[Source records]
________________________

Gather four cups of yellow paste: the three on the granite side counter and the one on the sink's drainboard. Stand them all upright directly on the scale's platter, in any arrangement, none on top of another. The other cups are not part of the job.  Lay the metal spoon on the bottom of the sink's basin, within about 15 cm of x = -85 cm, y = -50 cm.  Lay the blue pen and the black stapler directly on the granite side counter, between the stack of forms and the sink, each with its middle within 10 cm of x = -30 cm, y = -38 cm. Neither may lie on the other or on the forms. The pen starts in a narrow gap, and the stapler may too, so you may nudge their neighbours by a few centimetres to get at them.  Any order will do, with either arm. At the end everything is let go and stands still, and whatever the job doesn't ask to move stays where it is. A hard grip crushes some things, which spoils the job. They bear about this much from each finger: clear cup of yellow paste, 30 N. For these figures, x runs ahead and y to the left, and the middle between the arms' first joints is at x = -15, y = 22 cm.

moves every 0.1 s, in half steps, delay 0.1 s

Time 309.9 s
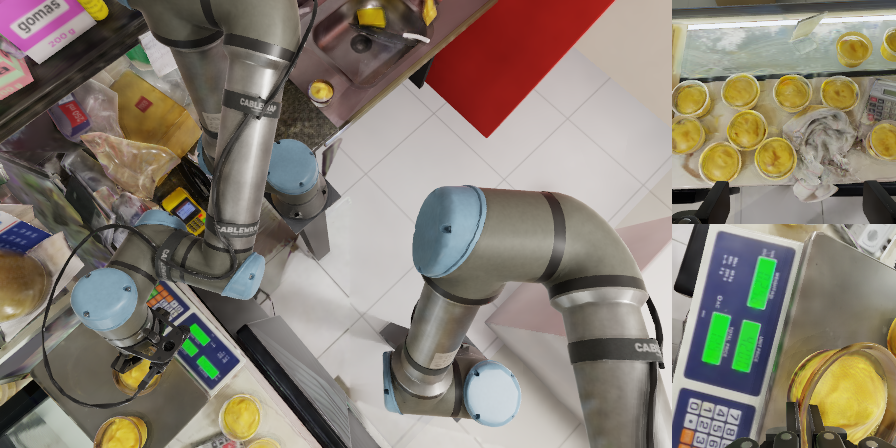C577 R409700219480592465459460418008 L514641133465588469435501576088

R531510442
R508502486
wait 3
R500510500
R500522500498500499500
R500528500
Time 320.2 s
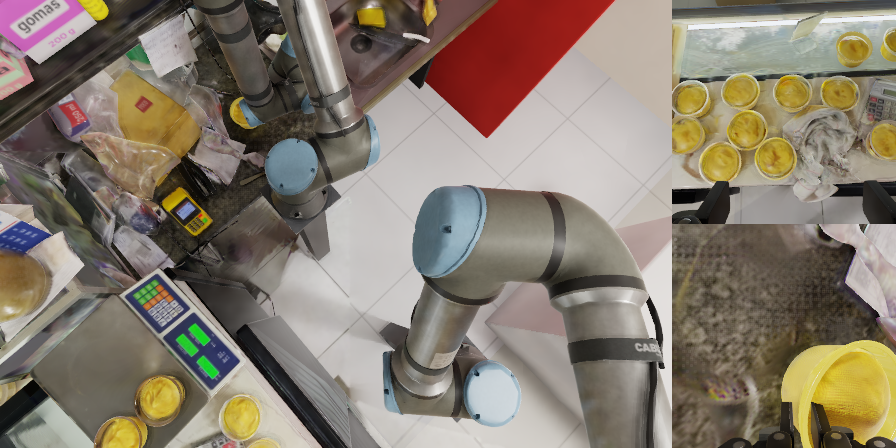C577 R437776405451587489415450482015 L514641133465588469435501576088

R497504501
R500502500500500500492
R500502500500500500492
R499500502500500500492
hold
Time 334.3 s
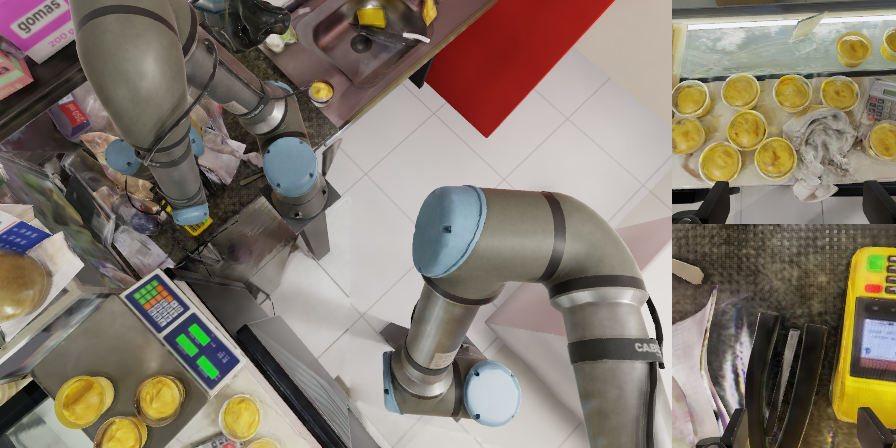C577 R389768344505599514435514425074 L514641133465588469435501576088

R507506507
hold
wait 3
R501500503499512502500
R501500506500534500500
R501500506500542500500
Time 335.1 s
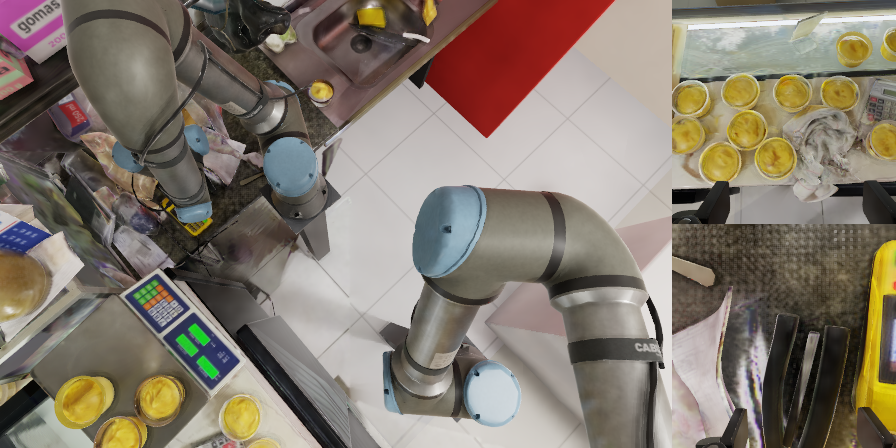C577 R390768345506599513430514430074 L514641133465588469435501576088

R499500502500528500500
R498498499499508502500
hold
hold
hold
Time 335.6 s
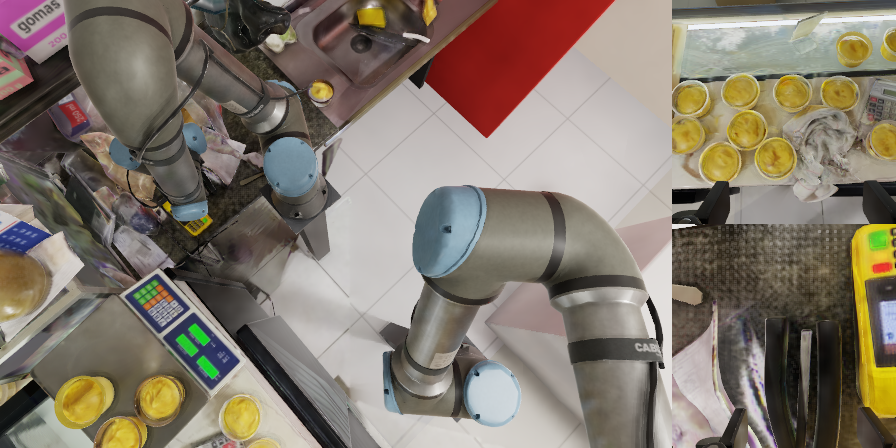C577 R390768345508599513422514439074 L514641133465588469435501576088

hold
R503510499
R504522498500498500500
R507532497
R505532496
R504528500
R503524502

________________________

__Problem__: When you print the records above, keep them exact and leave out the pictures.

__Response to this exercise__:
Gather four cups of yellow paste: the three on the granite side counter and the one on the sink's drainboard. Stand them all upright directly on the scale's platter, in any arrangement, none on top of another. The other cups are not part of the job.  Lay the metal spoon on the bottom of the sink's basin, within about 15 cm of x = -85 cm, y = -50 cm.  Lay the blue pen and the black stapler directly on the granite side counter, between the stack of forms and the sink, each with its middle within 10 cm of x = -30 cm, y = -38 cm. Neither may lie on the other or on the forms. The pen starts in a narrow gap, and the stapler may too, so you may nudge their neighbours by a few centimetres to get at them.  Any order will do, with either arm. At the end everything is let go and stands still, and whatever the job doesn't ask to move stays where it is. A hard grip crushes some things, which spoils the job. They bear about this much from each finger: clear cup of yellow paste, 30 N. For these figures, x runs ahead and y to the left, and the middle between the arms' first joints is at x = -15, y = 22 cm.

moves every 0.1 s, in half steps, delay 0.1 s

Time 309.9 s
C577 R409700219480592465459460418008 L514641133465588469435501576088

R531510442
R508502486
wait 3
R500510500
R500522500498500499500
R500528500
Time 320.2 s
C577 R437776405451587489415450482015 L514641133465588469435501576088

R497504501
R500502500500500500492
R500502500500500500492
R499500502500500500492
hold
Time 334.3 s
C577 R389768344505599514435514425074 L514641133465588469435501576088

R507506507
hold
wait 3
R501500503499512502500
R501500506500534500500
R501500506500542500500
Time 335.1 s
C577 R390768345506599513430514430074 L514641133465588469435501576088

R499500502500528500500
R498498499499508502500
hold
hold
hold
Time 335.6 s
C577 R390768345508599513422514439074 L514641133465588469435501576088

hold
R503510499
R504522498500498500500
R507532497
R505532496
R504528500
R503524502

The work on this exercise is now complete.